Building Relationship Points

by Joanne Mueller, MA, Professional Counselor Associate

“I don’t know what to do. No matter what, my son doesn’t do what I say just because I’m the one who said it.” As a therapist, I hear this a lot in my office, and I have also struggled with this as a parent. We love our kids, and we want to care for and guide them in ways that are good for them. Our children, however, push consistently to make their own decisions. The question my clients are asking is, “What do I do?”

Before I worked in an outpatient clinic, I spent a couple of years working with youth in a residential setting which consisted of a house with five residents and 24-hour staffing. These young people often came from backgrounds where they did not have parents actively involved in their lives, and staff became surrogate parents setting boundaries, listening, caring, and giving instruction about how the world works and what healthy decisions look like. And as surrogate parents, the youth pushed back against them as they strived to claim their independence and send the message, “I make my own decisions.” During staff meetings, this topic surfaced a lot. Staff expressed their dismay that no matter what they said, the residents would often do the opposite. They, too, were asking the question, “What do I do?” The answer that has been the most helpful for me at home and at work is the idea of relationship points.

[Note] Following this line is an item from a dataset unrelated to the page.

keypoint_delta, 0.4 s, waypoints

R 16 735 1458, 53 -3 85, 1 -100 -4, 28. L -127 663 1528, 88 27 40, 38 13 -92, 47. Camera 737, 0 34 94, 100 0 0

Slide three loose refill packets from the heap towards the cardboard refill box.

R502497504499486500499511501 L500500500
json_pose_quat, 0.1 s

The concept of relationship points is that you have to lay the foundation of connection before the child or young adult will listen to you. That means spending time with them, listening to them, asking questions about what they are interested in, and doing with them the activities that they enjoy. At one point, the facility I was at mostly had male residents, and they spent a lot of time playing Call of Duty on a PlayStation that two of them purchased jointly. So I asked them if they would teach me how to play. They loved that I was interested, and three of them argued and collaborated on how to best teach the game to me. At one point, I was sitting in the rec room playing, and trying not to die too quickly, while one played the game with me and the other two standing behind us arguing and passionately giving their advice. In the end, I was horrible at the game, but I gained relationship points. They knew that I enjoyed them and that I cared.

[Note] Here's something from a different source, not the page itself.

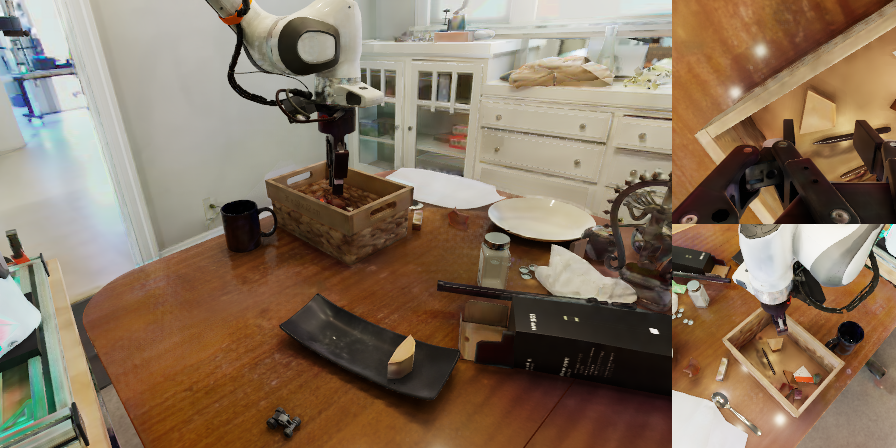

In the weeks following, I was able to take one of those youth on a car ride to talk about life. We went through Dutch Bros. to get coffee drinks before driving through the scenic areas surrounding the city where the facility was located. He opened up about what it was like to be arrested at 14 years old and placed in solitary at the local juvenile detention facility, and how he was scared at that time because he didn’t know why he was there. He talked about his depression, how he felt about himself, and about what he wanted in life. We came to the topic of school and how that fit into what he wanted for his future. Honestly, he had difficulty envisioning that there was a future for him because he had so much shame, but through staff building relationships with him as surrogate parents, he was able to work through it over time. He has now graduated high school, is employed, and lives in the community. Without the time I spent with him showing interest in the things he was interested in, he would not have been vulnerable with me and open up about his life, and he certainly would not have listened to anything I said. I had relationship points that I cashed in on that car ride.

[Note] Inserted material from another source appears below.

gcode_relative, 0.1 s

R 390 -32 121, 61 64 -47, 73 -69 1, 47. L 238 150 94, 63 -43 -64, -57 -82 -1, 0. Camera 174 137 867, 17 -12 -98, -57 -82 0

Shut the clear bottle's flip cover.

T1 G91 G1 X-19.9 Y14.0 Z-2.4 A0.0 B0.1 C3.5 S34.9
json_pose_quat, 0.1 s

Another statement that I have heard from parents is, “My child is so different than me. We don’t have any interests in common!” It can be difficult to connect with someone who likes things that you know nothing about. One of my own children likes technology, computers, and robotics. Honestly, I get lost when he shares the details of what he is learning simply because I don’t have any base knowledge in order to follow him, but I listen because he is important to me. That is the key. In listening and spending time with them, we are showing them through our actions that they are important to us. It doesn’t matter that I have extensive knowledge about what he is telling me. What does matter is that I am building the foundation of our relationship, and because I have done that, I was the first person he texted when his girlfriend broke up with him, and I am the person that he sent a screenshot of his math grade that he was proud of. I have made a point to periodically take him to breakfast, so that he can share with me what he has going on in his life. It is in those moments that I get to have input, and I cash in on the relationship points I have earned. And that is the point, I have earned a place in his life to be able to do that.

Relationship points take work and intentional effort to earn. They are essential for being able to direct and guide our children, and they are a significant part of the answer to that question that many of us ask, “What do I do?” What we need to do is spend time with them and earn that place of trust. The relationship built benefits our children, and it benefits us. We are all better off because of it.